Our results show that, regardless of the time-point of assessment, the septic shock mortality rate is approximately 38%. This is somewhat lower than the results of the systematic review conducted by Shankar-Hari et al. that estimated a septic shock-associated crude mortality of 46.5% [15]. This may be a result of the inclusion of some long-term follow-up data by Shankar-Hari et al. whereas the current review focused on short-term mortality. Moreover, the Shankar-Hari review included studies in which patient data were collected prior to 1995 when mortality rates may have been higher on average than in more recent studies. Indeed, 20–25 years ago, non-selected populations had a crude mortality rate for septic shock of more than 50% [97, 98]. In the years since, observational studies have reported higher survival rates [7, 46, 99,100,101,102], likely because of improvements in the general management of patients with septic shock. Our estimates for 28–30-day mortality are higher than those identified by a systematic review on long-term mortality [103], which reported post-acute phase mortality (difference in proportion between cumulative 1-year mortality and acute mortality) of 16.1% (95% CI 14.1 to 18.1%), levels that are likely to incur a high burden on overall costs and quality of life. Estimates for ICU and in-hospital mortality were higher using Sepsis-3 criteria than non-Sepsis-3 criteria (52% vs. 37% and 52% vs. 39%), which may be a result of the greater severity of disease associated with the addition of hyperlactatemia as a component for septic shock diagnosis. This is consistent with previous research that found that Sepsis-3 identified patients who were more advanced in the course of their disease and in whom a poor outcome was more likely than in those identified using Sepsis-2 criteria [104]. Our results thus support previous studies postulating that the significant shift in the diagnostic criteria from SIRS criteria to a focus on organ dysfunction would have a major impact on mortality [38, 94].

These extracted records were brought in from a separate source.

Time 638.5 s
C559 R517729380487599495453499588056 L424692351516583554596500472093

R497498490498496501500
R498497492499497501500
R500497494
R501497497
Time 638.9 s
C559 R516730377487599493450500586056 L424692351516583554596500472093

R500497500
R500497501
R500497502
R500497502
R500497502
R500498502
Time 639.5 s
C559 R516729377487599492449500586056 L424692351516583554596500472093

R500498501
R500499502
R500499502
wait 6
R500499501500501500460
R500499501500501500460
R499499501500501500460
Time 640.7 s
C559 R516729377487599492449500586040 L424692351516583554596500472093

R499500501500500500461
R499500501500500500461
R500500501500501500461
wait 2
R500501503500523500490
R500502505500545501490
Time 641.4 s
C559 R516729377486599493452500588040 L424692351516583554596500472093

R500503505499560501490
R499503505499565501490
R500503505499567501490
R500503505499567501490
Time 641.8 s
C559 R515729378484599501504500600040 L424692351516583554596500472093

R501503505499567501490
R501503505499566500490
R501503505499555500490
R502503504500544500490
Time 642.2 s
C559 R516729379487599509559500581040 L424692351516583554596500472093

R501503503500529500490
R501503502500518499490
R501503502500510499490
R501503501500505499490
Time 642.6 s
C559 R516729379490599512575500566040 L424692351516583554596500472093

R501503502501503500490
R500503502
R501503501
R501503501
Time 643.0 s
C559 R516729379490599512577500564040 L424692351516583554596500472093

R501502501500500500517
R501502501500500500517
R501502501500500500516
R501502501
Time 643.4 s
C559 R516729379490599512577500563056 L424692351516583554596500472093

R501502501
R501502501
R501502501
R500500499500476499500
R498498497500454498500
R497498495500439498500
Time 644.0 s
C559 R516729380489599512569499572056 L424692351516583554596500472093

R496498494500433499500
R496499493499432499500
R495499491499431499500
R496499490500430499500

An up-to-date understanding of the incidence of septic shock and associated mortality is important to help guide resource allocation and inform healthcare budgets. Indeed, the economic costs of sepsis are a significant burden on healthcare systems. In the USA, approximately US$20 billion is spent annually on hospital care for sepsis patients, with septic shock requiring longer ICU care and higher hospitalization costs [105]. In the UK, recent data suggest total annual hospital costs of just over £1 billion for patients with sepsis [106]. The effects of sepsis on patient health last beyond hospital discharge, with an increased mortality risk for years after hospitalization [107,108,109]. Nearly a quarter of sepsis survivors are readmitted to hospital within 30 days of discharge [110], and survivors often exhibit profound immune suppression, physical and psychological disorders, and impaired quality of life [107, 109, 111]. These long-term consequences greatly contribute to the high total economic cost of the disease, which is estimated to be around US$67 billion yearly in the USA alone [105]. In the UK, the total annual costs of sepsis taking into account these indirect costs are estimated at around £10 billion [106].

The results of our review should be interpreted with consideration of certain limitations. Firstly, we only included studies published in English, potentially leading to language bias as relevant studies published in other languages were not included. Secondly, estimates using Sepsis-3 criteria were derived from very few studies.

Conclusion

Our findings suggest that septic shock occurs frequently in ICU patients and mortality remains high. Considerable differences in diagnostic criteria have been employed in the different studies over the last 15 years. Our review indicates that the adoption of Sepsis-3 criteria is still at an early stage (≤ 3 studies); however, as Sepsis-3 is increasingly adopted and more epidemiological studies are published in which these criteria are used, a more complete picture will emerge concerning what differences, if any, exist between countries and different care settings. This would allow a more accurate estimation of the burden of septic shock, thus enabling the development of better policies for public health planning and hospital management.